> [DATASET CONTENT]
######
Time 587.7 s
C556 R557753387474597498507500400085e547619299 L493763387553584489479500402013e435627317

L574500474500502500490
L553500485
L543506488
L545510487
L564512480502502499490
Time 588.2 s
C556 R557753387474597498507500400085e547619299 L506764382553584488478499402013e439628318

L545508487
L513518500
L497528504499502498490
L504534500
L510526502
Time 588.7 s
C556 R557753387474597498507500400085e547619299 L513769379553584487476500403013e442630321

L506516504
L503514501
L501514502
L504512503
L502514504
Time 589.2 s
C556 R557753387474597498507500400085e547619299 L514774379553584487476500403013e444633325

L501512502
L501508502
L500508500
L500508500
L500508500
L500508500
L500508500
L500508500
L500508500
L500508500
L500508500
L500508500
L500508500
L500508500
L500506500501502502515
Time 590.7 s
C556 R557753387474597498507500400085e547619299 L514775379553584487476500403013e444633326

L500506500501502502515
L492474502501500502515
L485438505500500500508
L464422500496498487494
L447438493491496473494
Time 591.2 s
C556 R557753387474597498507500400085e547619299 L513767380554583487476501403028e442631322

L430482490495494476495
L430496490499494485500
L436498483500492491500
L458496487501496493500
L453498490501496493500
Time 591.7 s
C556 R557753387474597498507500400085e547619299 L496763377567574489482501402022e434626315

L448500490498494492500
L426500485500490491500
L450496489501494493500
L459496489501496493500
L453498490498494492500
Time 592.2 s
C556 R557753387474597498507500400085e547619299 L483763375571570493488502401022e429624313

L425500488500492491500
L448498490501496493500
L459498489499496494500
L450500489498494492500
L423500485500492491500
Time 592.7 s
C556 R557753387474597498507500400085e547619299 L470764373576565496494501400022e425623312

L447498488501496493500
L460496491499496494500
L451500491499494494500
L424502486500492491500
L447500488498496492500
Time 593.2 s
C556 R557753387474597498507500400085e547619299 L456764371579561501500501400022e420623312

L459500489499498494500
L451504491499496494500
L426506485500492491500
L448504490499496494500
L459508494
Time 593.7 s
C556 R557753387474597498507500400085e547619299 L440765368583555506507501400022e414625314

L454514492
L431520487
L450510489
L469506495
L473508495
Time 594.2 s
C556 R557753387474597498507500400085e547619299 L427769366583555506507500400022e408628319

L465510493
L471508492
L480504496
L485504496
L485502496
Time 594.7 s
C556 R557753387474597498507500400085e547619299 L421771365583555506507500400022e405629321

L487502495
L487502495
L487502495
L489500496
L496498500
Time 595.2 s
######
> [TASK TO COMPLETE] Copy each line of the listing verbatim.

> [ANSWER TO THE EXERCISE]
Time 587.7 s
C556 R557753387474597498507500400085e547619299 L493763387553584489479500402013e435627317

L574500474500502500490
L553500485
L543506488
L545510487
L564512480502502499490
Time 588.2 s
C556 R557753387474597498507500400085e547619299 L506764382553584488478499402013e439628318

L545508487
L513518500
L497528504499502498490
L504534500
L510526502
Time 588.7 s
C556 R557753387474597498507500400085e547619299 L513769379553584487476500403013e442630321

L506516504
L503514501
L501514502
L504512503
L502514504
Time 589.2 s
C556 R557753387474597498507500400085e547619299 L514774379553584487476500403013e444633325

L501512502
L501508502
L500508500
L500508500
L500508500
L500508500
L500508500
L500508500
L500508500
L500508500
L500508500
L500508500
L500508500
L500508500
L500506500501502502515
Time 590.7 s
C556 R557753387474597498507500400085e547619299 L514775379553584487476500403013e444633326

L500506500501502502515
L492474502501500502515
L485438505500500500508
L464422500496498487494
L447438493491496473494
Time 591.2 s
C556 R557753387474597498507500400085e547619299 L513767380554583487476501403028e442631322

L430482490495494476495
L430496490499494485500
L436498483500492491500
L458496487501496493500
L453498490501496493500
Time 591.7 s
C556 R557753387474597498507500400085e547619299 L496763377567574489482501402022e434626315

L448500490498494492500
L426500485500490491500
L450496489501494493500
L459496489501496493500
L453498490498494492500
Time 592.2 s
C556 R557753387474597498507500400085e547619299 L483763375571570493488502401022e429624313

L425500488500492491500
L448498490501496493500
L459498489499496494500
L450500489498494492500
L423500485500492491500
Time 592.7 s
C556 R557753387474597498507500400085e547619299 L470764373576565496494501400022e425623312

L447498488501496493500
L460496491499496494500
L451500491499494494500
L424502486500492491500
L447500488498496492500
Time 593.2 s
C556 R557753387474597498507500400085e547619299 L456764371579561501500501400022e420623312

L459500489499498494500
L451504491499496494500
L426506485500492491500
L448504490499496494500
L459508494
Time 593.7 s
C556 R557753387474597498507500400085e547619299 L440765368583555506507501400022e414625314

L454514492
L431520487
L450510489
L469506495
L473508495
Time 594.2 s
C556 R557753387474597498507500400085e547619299 L427769366583555506507500400022e408628319

L465510493
L471508492
L480504496
L485504496
L485502496
Time 594.7 s
C556 R557753387474597498507500400085e547619299 L421771365583555506507500400022e405629321

L487502495
L487502495
L487502495
L489500496
L496498500
Time 595.2 s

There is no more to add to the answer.